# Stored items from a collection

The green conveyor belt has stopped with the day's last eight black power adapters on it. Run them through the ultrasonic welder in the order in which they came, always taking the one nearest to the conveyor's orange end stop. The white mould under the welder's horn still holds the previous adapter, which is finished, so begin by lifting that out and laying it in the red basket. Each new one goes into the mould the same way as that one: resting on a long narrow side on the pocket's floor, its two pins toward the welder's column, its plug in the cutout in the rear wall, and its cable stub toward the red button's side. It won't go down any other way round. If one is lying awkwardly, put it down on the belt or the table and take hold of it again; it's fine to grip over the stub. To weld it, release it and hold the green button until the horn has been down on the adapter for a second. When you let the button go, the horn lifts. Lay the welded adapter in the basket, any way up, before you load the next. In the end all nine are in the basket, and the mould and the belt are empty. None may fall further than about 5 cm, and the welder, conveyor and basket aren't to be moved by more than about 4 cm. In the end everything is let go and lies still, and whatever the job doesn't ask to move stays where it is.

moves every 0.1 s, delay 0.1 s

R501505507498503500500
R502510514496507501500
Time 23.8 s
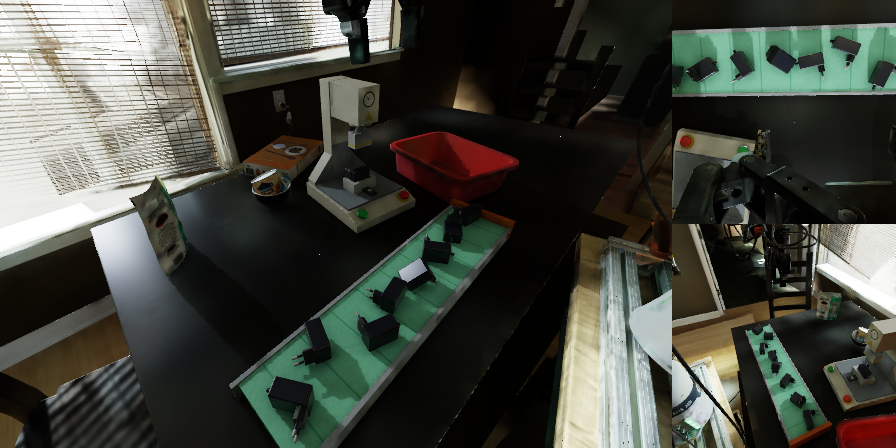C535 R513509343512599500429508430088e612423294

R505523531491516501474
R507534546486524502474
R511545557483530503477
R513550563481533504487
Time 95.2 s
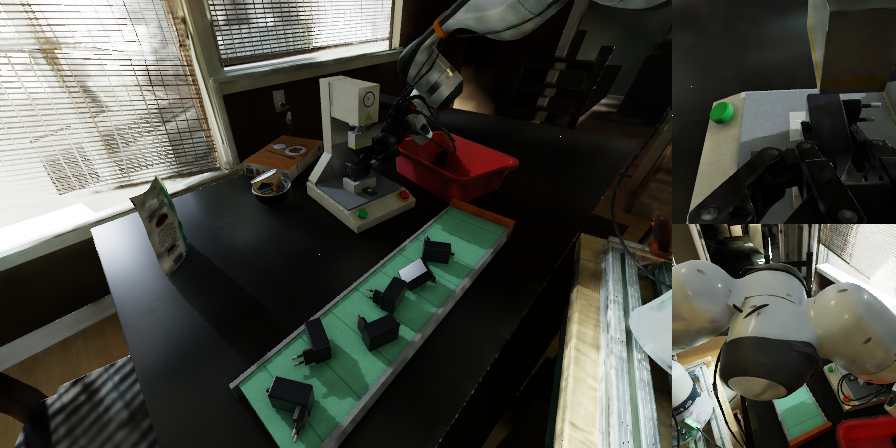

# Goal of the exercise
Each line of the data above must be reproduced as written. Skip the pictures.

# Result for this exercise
The green conveyor belt has stopped with the day's last eight black power adapters on it. Run them through the ultrasonic welder in the order in which they came, always taking the one nearest to the conveyor's orange end stop. The white mould under the welder's horn still holds the previous adapter, which is finished, so begin by lifting that out and laying it in the red basket. Each new one goes into the mould the same way as that one: resting on a long narrow side on the pocket's floor, its two pins toward the welder's column, its plug in the cutout in the rear wall, and its cable stub toward the red button's side. It won't go down any other way round. If one is lying awkwardly, put it down on the belt or the table and take hold of it again; it's fine to grip over the stub. To weld it, release it and hold the green button until the horn has been down on the adapter for a second. When you let the button go, the horn lifts. Lay the welded adapter in the basket, any way up, before you load the next. In the end all nine are in the basket, and the mould and the belt are empty. None may fall further than about 5 cm, and the welder, conveyor and basket aren't to be moved by more than about 4 cm. In the end everything is let go and lies still, and whatever the job doesn't ask to move stays where it is.

moves every 0.1 s, delay 0.1 s

R501505507498503500500
R502510514496507501500
Time 23.8 s
C535 R513509343512599500429508430088e612423294

R505523531491516501474
R507534546486524502474
R511545557483530503477
R513550563481533504487
Time 95.2 s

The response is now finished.